Aku tersedak kacang yang sedang kumakan. Mendengar informasi diluar dugaan itu benar-benar membuatku syok. Sementara Rian terkekeh lalu memberikanku segelas air yang ada di atas meja.
"Kaget, ya?"
"IYA, LAH!"
Rian tertawa melihat reaksiku. "Kak Raina itu mantan gue."
"HAH?!" Aku terkejut untuk yang kesekian kalinya.
***
'Namanya Bagus Ananta Husein. Sewaktu kecil, dia tinggal di salah satu desa yang ada di Jawa Tengah. Kemudian, pindah di Jakarta setelah mendapatkan beasiswa untuk bersekolah di sini. Dia tidak pernah menuliskan poin buruk di catatan konselingnya. Selalu memiliki nama yang baik di mata guru-guru. Menjadi peringkat pertama sejak menginjakkan kaki di sekolah ini hingga sekarang.
Ananta tidak seperti laki-laki biasanya. Hatinya terlalu baik, hingga tidak pernah memiliki masalah dengan siapa pun. Tetapi, orang-oranglah yang membuat masalah padanya. Orang seperti Ananta yang tidak bisa melawan walau ditindas, tentu tidak jarang mendapatkan perlakuan buruk.
Saat duduk di bangku kelas sepuluh pada semester dua, Ananta sempat masuk rumah sakit. Dia sekarat karena ulah Deandra dan antek-anteknya. Saat itu, Ananta sengaja dinaikkan di atas papan kecil, lalu diseret menuruni tangga, hingga laki-laki itu jatuh menggelinding. Kepalanya terbentur tembok, tulang punggungnya mengalami sedikit patah tapi tidak parah.
Setiap hari, Ananta akan menjadi budak bagi teman-temannya. Bolak-balik ke kelas dan kantin hanya untuk membawakan makanan teman-temannya yang malas untuk pergi ke kantin. Tetapi, bagi Ananta itu bukan sebuah hal yang buruk. Ananta menganggap itu semua adalah bentuk 'menolong'.
Tidak hanya itu, setiap kali Deandra mendapatkan jadwal piketnya, Ananta selalu menggantikannya. Parahnya, Ananta piket sendirian. Karena Deandra meminta agar semua anak yang piket di hari yang sama dengannya untuk menyerahkan tanggung jawabnya pada Ananta.
"Nggak apa-apa, saya sudah memaafkan." Sayangnya, Ananta selalu mengatakan kalimat yang sama setiap kali dicurangi bahkan disakiti.
Cerita lain tentang Ananta, adalah alasan laki-laki itu tidak pernah pulang tepat waktu. Dia selalu meninggalkan sekolah paling terakhir, bahkan setelah semua anak-anak yang mengikuti ekstrakurikuler pulang, Ananta masih di sana. Melakukan hal-hal yang tidak seharusnya siswa lakukan: membersihkan musholla, mencabuti rumput liar di taman, merawat kolam ikan milik sekolah, dan hal-hal yang bukan tugasnya.
Dengar-dengar, Ananta adalah anak tunggal. Di keluarganya, hanya tinggal dua orang. Dia dan ibunya. Hidup sebagai anak yatim sejak bayi, membuat Ananta harus menjaga ibunya. Alasan dia pulang terlambat, karena dia akan menjemput ibunya bekerja sebagai tukang sapu jalan yang pulang menjelang malam.
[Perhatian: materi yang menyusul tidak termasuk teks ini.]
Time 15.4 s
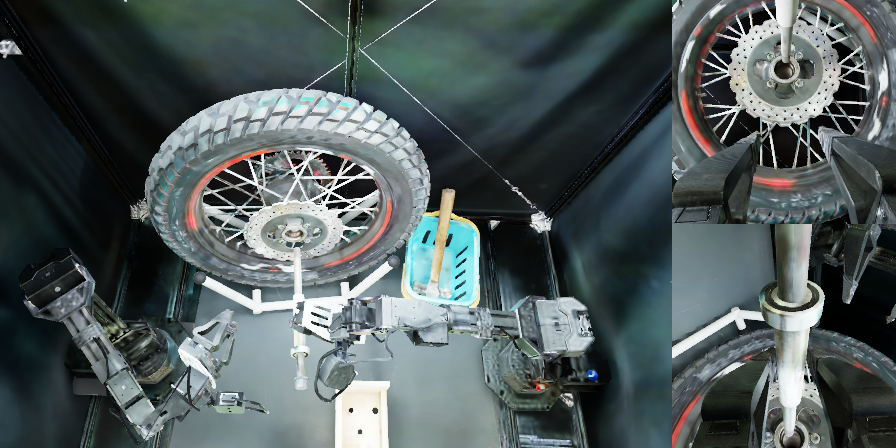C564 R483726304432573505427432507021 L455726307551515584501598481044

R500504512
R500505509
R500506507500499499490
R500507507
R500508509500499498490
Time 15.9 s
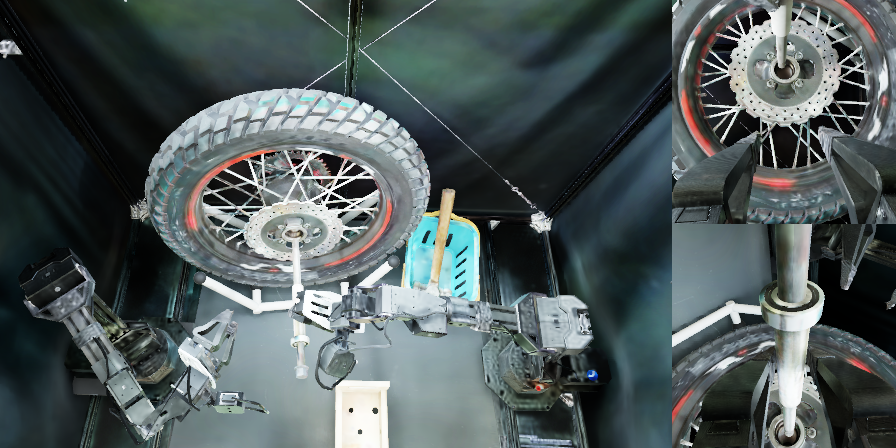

Dengan sepeda ontel kesayangannya, dia akan menggonceng ibunya pulang ke rumah. Meski begitu, keluarga kecil mereka tidak pernah mengeluh. Bagi ibunya, pekerjaan sebagai tukang sapu jalan adalah pekerjaan yang mulia. Ananta tidak pernah malu dengan kehidupannya.
Jadi, untuk menjadi asisten adik kelasnya, bukanlah hal yang sulit bagi Ananta. Sebab, ini bukanlah kali pertamanya. Bagi Ananta, kali ini adalah yang paling menyenangkan dari sebelum-sebelumnya.'
Aku membuka pintu pagar rumah ketika bel berbunyi. Seperti dugaanku. Aku kini berhadapan dengan laki-laki berkaca mata yang tadi diceritakan oleh Rian.
Ya, Ananta ada di hadapanku. Tersenyum dengan begitu manis dan matanya menyipit. Seragamnya masih rapi walau sudah pulang. "Halo, Mbak Abel!" sapanya dengan senang.
Aku mengangguk sebagai jawaban. Kulihat, tangannya bergerak mengambil sebuah kantong plastik yang dicantolkan pada setir sepeda ontelnya. Kemudian, kantong putih itu diberikan padaku.
"Saya beli ini tadi di jalan. Saya ingat kalau watu itu Mbak Abel pengin es manado tapi uang kita sama-sama habis." Entah mengapa, senyumku terukir jelas saat itu juga.
Ternyata, Ananta masih ingat tentang es manado waktu itu. Hahaha.
"Sampai kapan kamu di skors?" Topik lain berhasil dia sampaikan untuk menghilangkan suasana hening di antara kami berdua.
"Rabu," jawabku singkat.
"Sekarang masih hari Senin. Masih lama, ya."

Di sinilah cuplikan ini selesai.